Knowledge at Wharton: You have studied theatrical releases. What can you say about that aspect of Disney’s strategy?
Eliashberg: The strategy was to release the movie in many theatres … and simultaneously in many countries. China was not included, unfortunately for them, but the movie opened in what’s called day and date [or concurrent release] in many countries. So it became like a global event. Plus, making the movie available in two different formats — 2D, 3D — and making sure that there are enough showings in the theatres for both formats, is a big indication of strategic marketing.
Knowledge at Wharton: What will the success of Star Wars’ marketing and distribution strategy mean for the way in which movies are made and distributed in the future? Does it set the bar high for other blockbusters?
Eliashberg: Yes. My guess is that will encourage more studios to move in the direction of another big blockbuster. Unfortunately, this will lead to a reduction in independent-type movies with lower budgets — movies that tend to get Academy Award nominations. I think the Star Wars effect will have a negative impact on those types of movies.
I’m talking about movies such as Bridge of Spies or Brooklyn or Spotlight. These are movies that have their own audience but they’ll never be able to get the income and generate [the kind of] ticket sales for the studios as Star Wars. I’m worried … that the studios will stay away from those types of independent movies just because of the Star Wars effect.

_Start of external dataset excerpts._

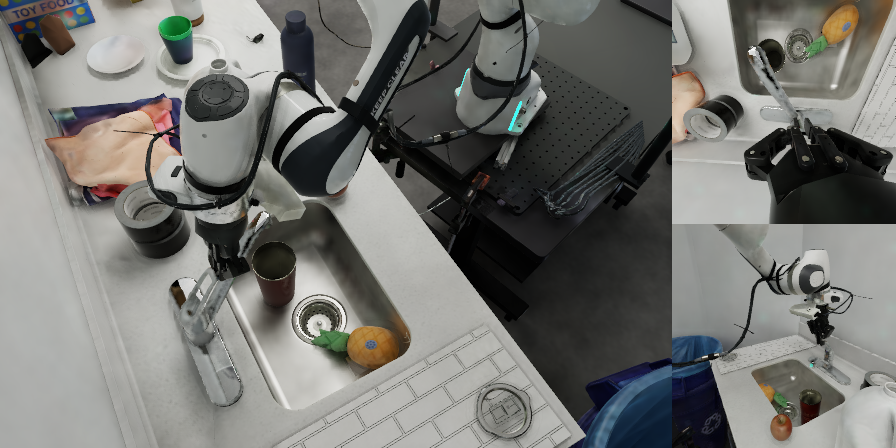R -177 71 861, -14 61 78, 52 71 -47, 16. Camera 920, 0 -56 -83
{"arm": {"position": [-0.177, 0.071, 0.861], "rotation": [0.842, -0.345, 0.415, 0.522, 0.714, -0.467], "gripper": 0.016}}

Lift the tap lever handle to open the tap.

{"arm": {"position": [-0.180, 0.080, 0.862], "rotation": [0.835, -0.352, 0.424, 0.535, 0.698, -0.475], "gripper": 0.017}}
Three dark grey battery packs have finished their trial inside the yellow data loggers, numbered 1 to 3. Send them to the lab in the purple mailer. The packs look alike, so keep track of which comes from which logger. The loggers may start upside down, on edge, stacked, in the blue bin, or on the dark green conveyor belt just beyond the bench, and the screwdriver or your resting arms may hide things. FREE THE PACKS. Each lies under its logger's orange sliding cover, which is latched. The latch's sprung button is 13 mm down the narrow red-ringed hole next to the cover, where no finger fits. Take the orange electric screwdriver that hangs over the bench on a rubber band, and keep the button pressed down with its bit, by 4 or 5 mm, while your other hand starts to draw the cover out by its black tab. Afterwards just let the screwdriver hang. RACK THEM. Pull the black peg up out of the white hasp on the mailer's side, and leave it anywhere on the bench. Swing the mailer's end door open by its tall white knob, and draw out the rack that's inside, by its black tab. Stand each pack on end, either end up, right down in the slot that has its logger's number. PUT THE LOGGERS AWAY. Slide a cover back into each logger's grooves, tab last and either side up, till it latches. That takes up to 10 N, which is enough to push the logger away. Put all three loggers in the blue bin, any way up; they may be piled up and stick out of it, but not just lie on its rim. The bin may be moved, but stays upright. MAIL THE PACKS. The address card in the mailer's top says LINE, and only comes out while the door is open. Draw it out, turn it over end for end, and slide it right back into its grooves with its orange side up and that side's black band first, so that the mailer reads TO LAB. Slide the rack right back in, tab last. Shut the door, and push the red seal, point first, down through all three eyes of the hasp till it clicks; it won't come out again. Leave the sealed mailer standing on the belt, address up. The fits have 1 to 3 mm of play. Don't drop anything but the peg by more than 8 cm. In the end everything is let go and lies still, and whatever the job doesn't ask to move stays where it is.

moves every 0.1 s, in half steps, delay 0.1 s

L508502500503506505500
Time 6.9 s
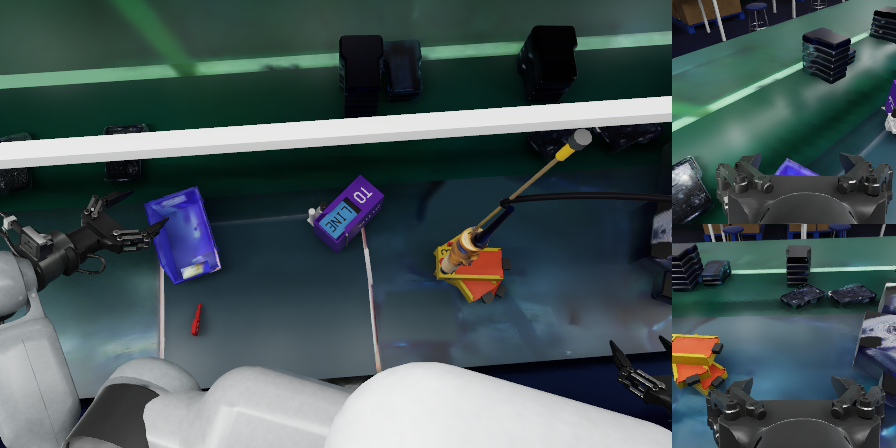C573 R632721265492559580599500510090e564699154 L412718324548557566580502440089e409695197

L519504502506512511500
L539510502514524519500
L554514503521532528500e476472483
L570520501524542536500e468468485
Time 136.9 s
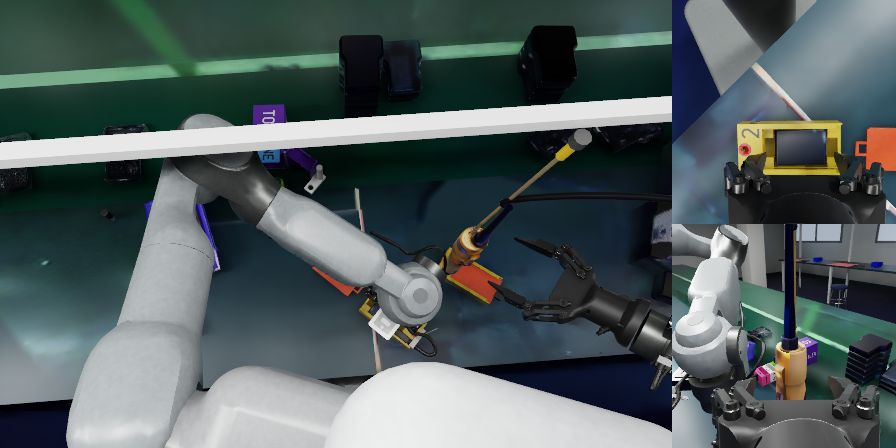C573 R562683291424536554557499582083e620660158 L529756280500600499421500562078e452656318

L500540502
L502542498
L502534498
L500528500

Knowledge at Wharton: What then would be an appropriate strategy for independent filmmakers? What advice would you give those kinds of creative filmmakers who cannot compete with the Star Wars effect, as you call it?
“The strategy was to release the movie in many theatres … and simultaneously in many countries. … So it became like a global event.”
Eliashberg: They will have to find alternative outlets. So they will have to go to Netflix, to Amazon, to streaming services in order to get their product available to audiences. It will be very tough for them to go with a traditional channel, which is making the product available in movie theatres, simply because of the Star Wars effect.
Knowledge at Wharton: Do you think that Disney is risking consumer overload of Star Wars? It’s practically everywhere: the toys, the merchandise, mentions, etc.
Eliashberg: I don’t think so. There is a huge demand for the merchandise, and like I said, they [released the movie] simultaneously, so people kind of look at what’s happening in other countries and this encourages more people to demand this merchandise because they view it as a global event. I don’t see much risk of oversaturation.